Gosto de ser tiete. Um passado meio groupie me assombra; adoro quando as minhas obsessões encontram lugar. Sublimadas, escoam-se dentro de uma ordem, com margens muito atravancadas, permitindo que eu possa existir em paz: tudo bem que eu exagere, o mundo é mesmo exagerado, há ídolos por toda parte. Eu gosto de Kim Kardashian, ela parece utilizar-se tão bem de suas obsessões. Quero aprender a fazer dinheiro — sou meio soteropolitana e meio ameliense, mas também pertenço a Feira de Santana —, a lógica dos comerciantes me interessa; admiro muito quem alcança o vulgar. Tenho vergonha de admitir, mas ainda sou apaixonada pelo Alex Turner de 2009. Tenho vergonha de admitir, mas sou fã de Mauricio Santana Dias, porque ele traduz a minha escritora favorita e eu sinto que ele o faz só para mim. Elena Ferrante é novelesca, é vulgar, e eu a adoro por isto.

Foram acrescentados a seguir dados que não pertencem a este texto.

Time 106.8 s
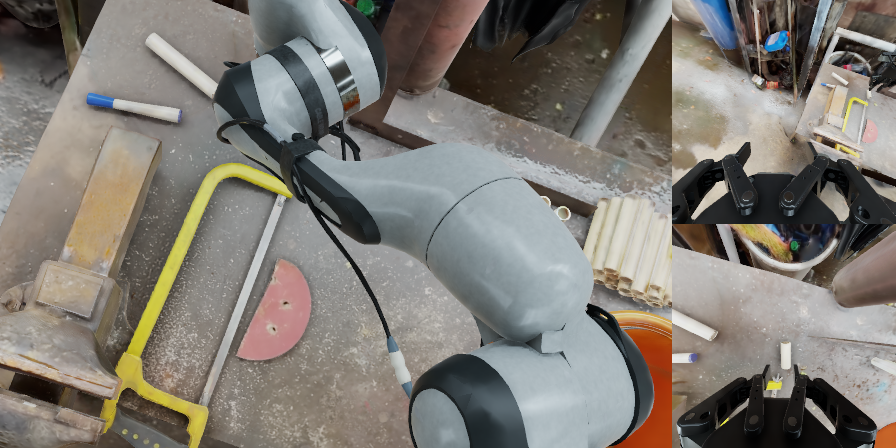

Maurício descobriu em Cães um segredo do qual ninguém desconfiava. Numa carta, eu lhe escrevi:

<adolescência>
de: Júlia Grilo <juliamorimgrilo@gmail.com>
para: Mauricio Santana Dias
data: 27 de set. de 2023, 01:04
assunto: Re: adolescência
enviado por: gmail.com

Maurício,

Acho que superestimo a verdade. Tenho dificuldades para me levar a sério, mas estou começando a caminhar em direção a isso — agora, uso roupas adequadas, longas e amenas; também faço penteados no cabelo –, e passo a reivindicar os signos da adultez. É difícil me levar sério como profissional que atua em nome de uma ética e através de um ofício — mal consigo dizer em voz alta: sou psicóloga! –, é difícil me levar a sério como gente (me dou conta agora de como é óbvio que toda aquela ladainha sobre Cafeína se tornar gente era na verdade sobre mim). O meu namoro com Marcelo, a chance breve que tive de escapar de mim, me fez perceber que as minhas obsessões estão todas muitíssimo evidentes. Aparecem e despudoradamente se colocam à mostra: há muito tempo, sou obcecada pela descoberta da lógica que mantém o mundo em pé, do funcionamento íntimo das coisas. Quero remonta-las, passo a passo, como quem cuida de um relógio. O tempo mesmo pouco importa; apenas o conhecimento do mundo importa, não o que se passa com ele. Quando digo isto, me levo a sério — considero que existo, eu, Júlia, isso tudo, esse contínuo que reúno em meu nome. É preciso se levar muito a sério para existir: nós existimos no passado, no presente e no futuro.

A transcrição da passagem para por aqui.